Kittisak Jermsittiparsert and Waurasit Poothong

Global Journal of Health Science, 2017, vol. 9, issue 10, 127

Abstract: This research aims to (1) examine the political ideology and prioritization of qualities for men to be chosen as a boyfriend, (2) compare such prioritization among individuals by considering their personal factors, including class years, majors, hometowns, parents’ occupations, and household incomes, and (3) test the relationship between the political ideology and such prioritization. The research is conducted by collecting data from 400 female students of a private university in Pathumthani, Thailand who registered in the final semester of the 2016 academic year. The data are collected via questionnaires, and statistically analyzed by finding the frequencies, percentages, means, and standard deviations as well as by adopting the methods of one-way analysis of variance (ANOVA), Tukey’s Pairwise Comparison Test, and Pearson’s correlation coefficient analysis, with the statistical significance set at the 5-percent level.
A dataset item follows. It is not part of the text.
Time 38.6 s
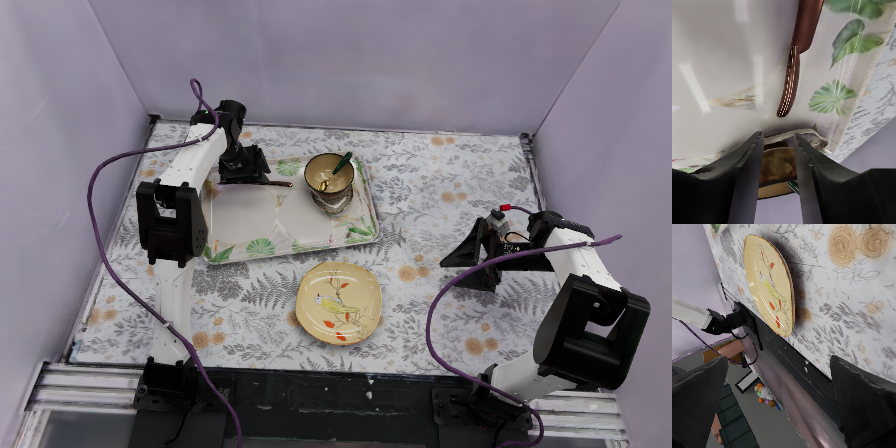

The results show that overall the sample’s political ideology leans slightly towards liberalism, and the sample gives a moderate priority to the qualities of men to be chosen as a boyfriend. The quality to which the sample gives the top priority is the personal characters of the men. It is also found that the five personal factors also affect the prioritization of qualities for men to be chosen as a boyfriend, and that the political ideology and the prioritization of qualities for the boyfriend-to-be are only weakly related.